The term references skills that involve the use of small muscles in the body. Generally, the set of skills we as teachers pay most attention to are skills achieved with the hands. Children need to develop dexterity and strength in their hands and fingers in order to support tasks such as fastening buttons, tying shoes, using a fork and knife, grasping small items, and (perhaps most pertinent to their academic learning) writing.

Writing requires a great deal of coordination from the small muscles in the hands, hand-eye coordination, as well as a base level of strength that children must develop. Before the children can even begin to practice tasks such as proper pencil grasping or handwriting, they must first have the manual dexterity to support these tasks.

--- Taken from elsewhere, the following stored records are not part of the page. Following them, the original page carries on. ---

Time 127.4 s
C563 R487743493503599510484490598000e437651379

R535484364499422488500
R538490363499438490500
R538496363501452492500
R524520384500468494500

A second prerequisite to writing is the adoption of a dominant hand. As children engage with the activities that will help them to develop fine motor skills, they also begin to understand which hand they favor. Encouraging your child to develop these skills is a crucial first step towards the monumental accomplishment of learning to write.

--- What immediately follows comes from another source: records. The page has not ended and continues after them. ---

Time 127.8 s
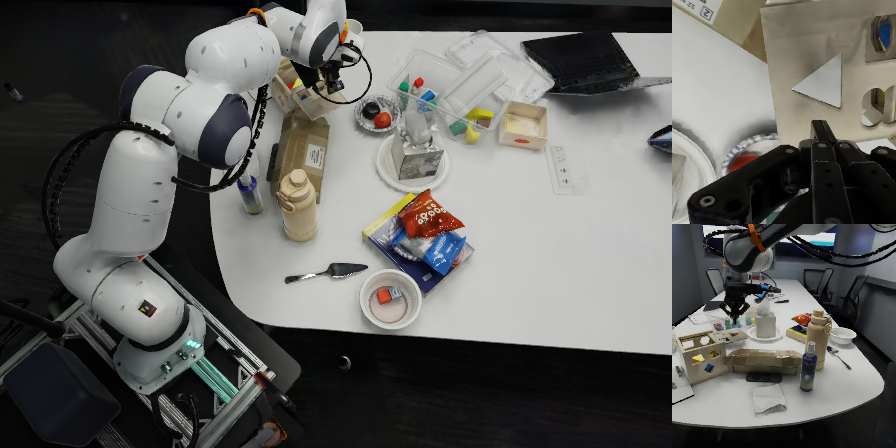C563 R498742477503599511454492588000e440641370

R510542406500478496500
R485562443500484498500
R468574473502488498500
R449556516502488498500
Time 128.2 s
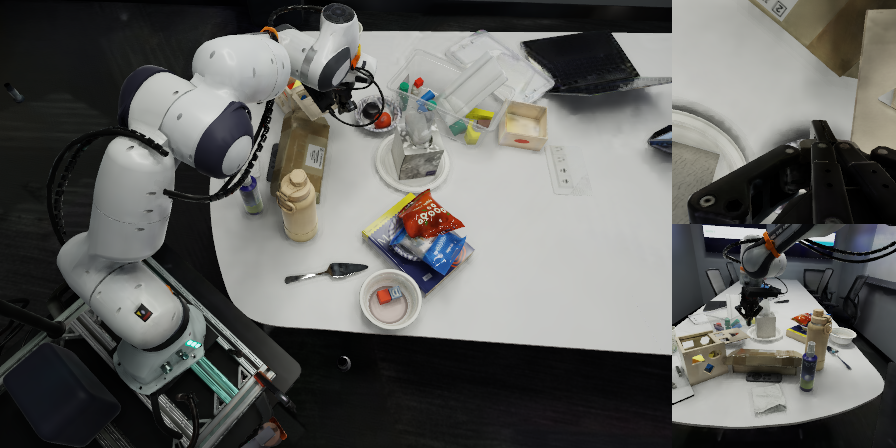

How Can I Encourage Fine Motor Skill Development?

Luckily enough, there are a plethora of fun activities that you can do with your child at home (and that your child's teacher will be scaffolding into classroom work), activities that will help your child improve his/her fine motor skills. Daily practice yields the best results on this front, so make certain to include one or more of these activities on your child's day-to-day docket.


Clothespins are great strength conditioning tools, and any activity that encourages children to open/close a clothespin will also help with fine motor skill development. Children can practice pinning a doll's clothing to a clothesline, pinning lines of clothespins to cardboard boxes, or create all types of crafts and games with clothespins.

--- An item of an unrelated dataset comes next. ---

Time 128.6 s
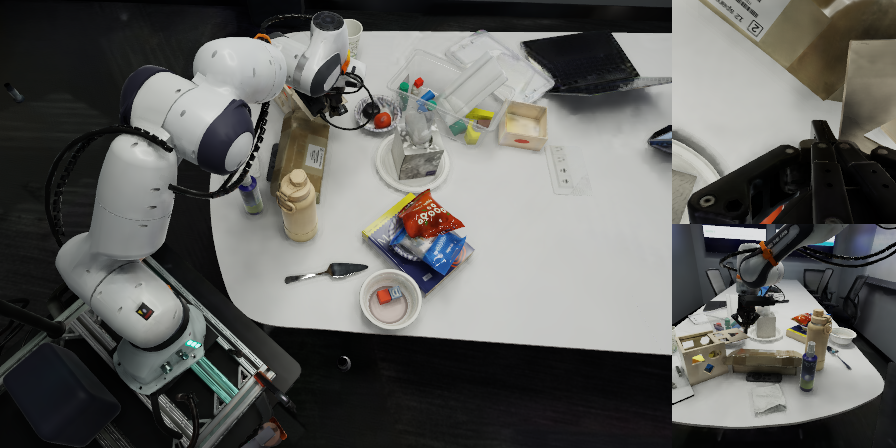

One fun clothespin game is "The Early Bird Gets the Worm." Cut up small lengths of yarn in a fun color and place them on a piece of construction paper on the floor. Provide a cup or basket for the children to deposit the worms into. Children play the part of the bird and catch the worms using the clothespin as their beaks.

Stringing Beads

The process of stringing involves manual dexterity and finger control. Set your child up with a length of yarn and give him/her pony beads, uncooked ziti, or one-inch sections of drinking straws to string. As a bonus, a pretty necklace or bracelet has now been made!


Child-safe tweezers are wonderful tools for developing both hand strength and muscle control. Encourage your child to pick up pom poms, small marshmallows, seeds, buttons, or pony beads with tweezers. You can include an optional sorting activity: present your child with a pile of different coloredbeads, buttons, or different seeds and several bowls to sort them into. The only rule is that the pile may only be touched with the tweezers.

Small Objects

Picking up and turning over small, thin objects requires manual control and dexterity. Try playing with cards, coins, buttons, or pieces of cardboard spread on the floor. Cut squares of paper and encourage your child to draw different designs on each side. Then practice flipping them over to reveal the facing design. 

Play Dough

Play dough encourages both strength and dexterity! Simply mushing it around in the hands is enough to promote strength development, but you can also encourage your child to pick up and push small objects into the play dough surface: golf tees, river rocks, googley eyes, or shells. Use your creativity to create a custom play dough play set for your child.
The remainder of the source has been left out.